Ainsi, l’ambition de l’AAA est d’accompagner :
- les régulateurs afin de l’alimenter d’une vision complémentaire européenne ;
- les formations locales éligibles pour leur permettre de déployer la spécialisation actuariat, via des partenariats avec l’AAA pour avoir des formateurs et également via une assistance dans la définition des contenus pédagogiques grâce à des partenariats avec des structures d’actuariat européennes.
Nous avons aussi pour ambition de faire plus connaître ce métier sur le continent Africain, via des événements dans les pays africains.
L’on parle de Solvency II en Europe et en Afrique. Quelle plus-value cette réglementation apporterait-elle à l’Afrique?
Des échanges que nous avons avec nos contacts locaux, la vision de l’Assurance telle que prônée par la Directive Solvabilité 2 est en train de devenir une réalité en Europe mais l’Afrique en est encore loin, même si le marché s’organise.

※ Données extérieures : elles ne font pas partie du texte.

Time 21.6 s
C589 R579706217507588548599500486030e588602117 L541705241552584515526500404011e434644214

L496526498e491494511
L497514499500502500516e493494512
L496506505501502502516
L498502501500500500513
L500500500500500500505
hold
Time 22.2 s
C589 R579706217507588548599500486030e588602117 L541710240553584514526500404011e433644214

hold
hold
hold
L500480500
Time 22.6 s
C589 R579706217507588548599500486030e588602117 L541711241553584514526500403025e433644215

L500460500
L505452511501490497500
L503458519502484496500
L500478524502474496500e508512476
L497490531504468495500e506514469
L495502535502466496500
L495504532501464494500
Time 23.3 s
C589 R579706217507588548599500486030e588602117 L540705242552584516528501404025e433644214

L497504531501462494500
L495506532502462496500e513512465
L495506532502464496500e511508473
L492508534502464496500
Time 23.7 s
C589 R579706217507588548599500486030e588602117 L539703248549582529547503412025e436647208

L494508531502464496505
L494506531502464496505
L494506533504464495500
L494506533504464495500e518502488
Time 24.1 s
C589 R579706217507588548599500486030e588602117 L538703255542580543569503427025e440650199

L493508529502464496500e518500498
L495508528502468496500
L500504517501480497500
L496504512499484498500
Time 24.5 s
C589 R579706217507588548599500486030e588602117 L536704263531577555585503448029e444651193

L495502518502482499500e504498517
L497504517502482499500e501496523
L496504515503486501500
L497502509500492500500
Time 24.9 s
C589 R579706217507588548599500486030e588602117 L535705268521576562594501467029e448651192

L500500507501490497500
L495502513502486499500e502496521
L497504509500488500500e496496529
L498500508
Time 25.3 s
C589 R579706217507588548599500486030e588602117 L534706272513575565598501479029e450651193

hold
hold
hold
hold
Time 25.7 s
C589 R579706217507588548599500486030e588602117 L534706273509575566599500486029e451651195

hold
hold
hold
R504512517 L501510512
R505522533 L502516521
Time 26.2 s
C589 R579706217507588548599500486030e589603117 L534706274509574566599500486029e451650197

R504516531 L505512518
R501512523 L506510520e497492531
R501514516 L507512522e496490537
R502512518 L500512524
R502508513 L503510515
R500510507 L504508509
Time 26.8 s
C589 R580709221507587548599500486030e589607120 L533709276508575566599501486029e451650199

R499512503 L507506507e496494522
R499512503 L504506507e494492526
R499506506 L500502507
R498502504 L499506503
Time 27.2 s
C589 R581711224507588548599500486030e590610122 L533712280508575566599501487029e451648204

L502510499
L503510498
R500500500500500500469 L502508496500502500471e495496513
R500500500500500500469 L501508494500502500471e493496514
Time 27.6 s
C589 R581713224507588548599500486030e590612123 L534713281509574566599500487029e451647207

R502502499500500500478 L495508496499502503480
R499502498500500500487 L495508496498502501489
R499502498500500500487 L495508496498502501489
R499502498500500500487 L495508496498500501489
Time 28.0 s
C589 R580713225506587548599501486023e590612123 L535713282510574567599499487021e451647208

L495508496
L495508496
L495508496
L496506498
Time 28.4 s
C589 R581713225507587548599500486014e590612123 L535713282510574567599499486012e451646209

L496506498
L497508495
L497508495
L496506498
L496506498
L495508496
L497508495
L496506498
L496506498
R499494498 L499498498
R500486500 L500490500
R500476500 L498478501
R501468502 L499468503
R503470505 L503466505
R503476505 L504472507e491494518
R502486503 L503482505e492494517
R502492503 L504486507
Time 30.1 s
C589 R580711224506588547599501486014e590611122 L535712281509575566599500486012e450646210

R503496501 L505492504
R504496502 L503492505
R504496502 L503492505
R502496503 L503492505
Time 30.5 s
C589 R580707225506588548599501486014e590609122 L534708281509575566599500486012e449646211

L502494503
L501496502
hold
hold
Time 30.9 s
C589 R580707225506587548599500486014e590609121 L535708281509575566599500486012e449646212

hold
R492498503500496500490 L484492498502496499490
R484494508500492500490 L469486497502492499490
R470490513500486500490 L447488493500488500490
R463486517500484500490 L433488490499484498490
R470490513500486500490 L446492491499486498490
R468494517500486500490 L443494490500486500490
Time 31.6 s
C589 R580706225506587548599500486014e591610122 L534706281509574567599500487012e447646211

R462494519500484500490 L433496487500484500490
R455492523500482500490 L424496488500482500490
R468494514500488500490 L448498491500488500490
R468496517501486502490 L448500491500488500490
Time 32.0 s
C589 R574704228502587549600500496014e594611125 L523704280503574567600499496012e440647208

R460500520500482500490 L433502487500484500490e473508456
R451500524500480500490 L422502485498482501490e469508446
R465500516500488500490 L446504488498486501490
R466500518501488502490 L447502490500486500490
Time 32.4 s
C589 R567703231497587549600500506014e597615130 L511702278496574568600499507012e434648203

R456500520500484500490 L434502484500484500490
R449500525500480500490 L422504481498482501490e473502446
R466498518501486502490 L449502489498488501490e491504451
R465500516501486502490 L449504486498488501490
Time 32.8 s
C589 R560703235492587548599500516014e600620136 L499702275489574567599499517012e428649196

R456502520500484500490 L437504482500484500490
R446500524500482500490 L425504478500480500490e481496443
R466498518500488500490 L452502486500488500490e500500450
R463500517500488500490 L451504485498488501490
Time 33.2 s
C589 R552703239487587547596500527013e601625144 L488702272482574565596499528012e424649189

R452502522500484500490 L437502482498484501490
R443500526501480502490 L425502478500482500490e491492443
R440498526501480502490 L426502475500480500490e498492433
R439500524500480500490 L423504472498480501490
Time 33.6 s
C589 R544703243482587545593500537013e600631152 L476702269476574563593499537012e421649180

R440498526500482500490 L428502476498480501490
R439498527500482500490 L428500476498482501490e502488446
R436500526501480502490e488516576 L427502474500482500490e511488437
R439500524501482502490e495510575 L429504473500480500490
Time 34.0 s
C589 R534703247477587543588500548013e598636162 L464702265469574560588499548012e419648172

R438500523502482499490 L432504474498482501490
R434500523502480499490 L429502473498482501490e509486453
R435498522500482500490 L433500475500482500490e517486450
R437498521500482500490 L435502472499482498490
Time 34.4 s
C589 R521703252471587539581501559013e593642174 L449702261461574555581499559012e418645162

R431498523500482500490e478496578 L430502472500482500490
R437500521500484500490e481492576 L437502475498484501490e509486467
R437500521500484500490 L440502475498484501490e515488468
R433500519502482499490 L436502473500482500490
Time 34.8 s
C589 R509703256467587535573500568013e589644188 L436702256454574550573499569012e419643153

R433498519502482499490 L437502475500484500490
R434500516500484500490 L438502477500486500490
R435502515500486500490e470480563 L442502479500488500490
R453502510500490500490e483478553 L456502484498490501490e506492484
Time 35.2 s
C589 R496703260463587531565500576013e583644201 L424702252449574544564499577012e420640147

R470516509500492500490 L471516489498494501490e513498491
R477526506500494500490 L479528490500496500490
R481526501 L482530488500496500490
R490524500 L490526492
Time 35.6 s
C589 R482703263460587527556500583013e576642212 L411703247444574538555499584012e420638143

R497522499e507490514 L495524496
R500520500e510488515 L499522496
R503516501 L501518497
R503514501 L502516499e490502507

Une réglementation inspirée de Solvabilité 2 permettrait comme en Europe d’avoir un marché et des pratiques de l’assurance plus homogènes entre les pays, et mettrait également la gestion des risques au centre de la gestion des compagnies d’assurance. Cela aura également pour avantage de fluidifier les échanges entre compagnies en Afrique et également de l’Afrique vers les autres continents du fait de règles comparables. Cependant, il n’aura pas de sens d’appliquer Solvabilité 2 à l’Afrique sans la prise en compte du fonctionnement du marché et de ses réalités.
L’Afrique a toutefois quelques défis de fond à relever qui permettront d’accroître l’assise de l’activité d’assurance:
- Vulgariser la connaissance des produits d’assurance auprès des populations,
- Reconstruire la relation de confiance avec les assurés par le biais d’une amélioration de la qualité des services.
Un commentaire
Le reportage aurait pu profiter pour nous faire connaître un peu plus l’actuaire même s’il y’a eu une description sommaire de son rôle.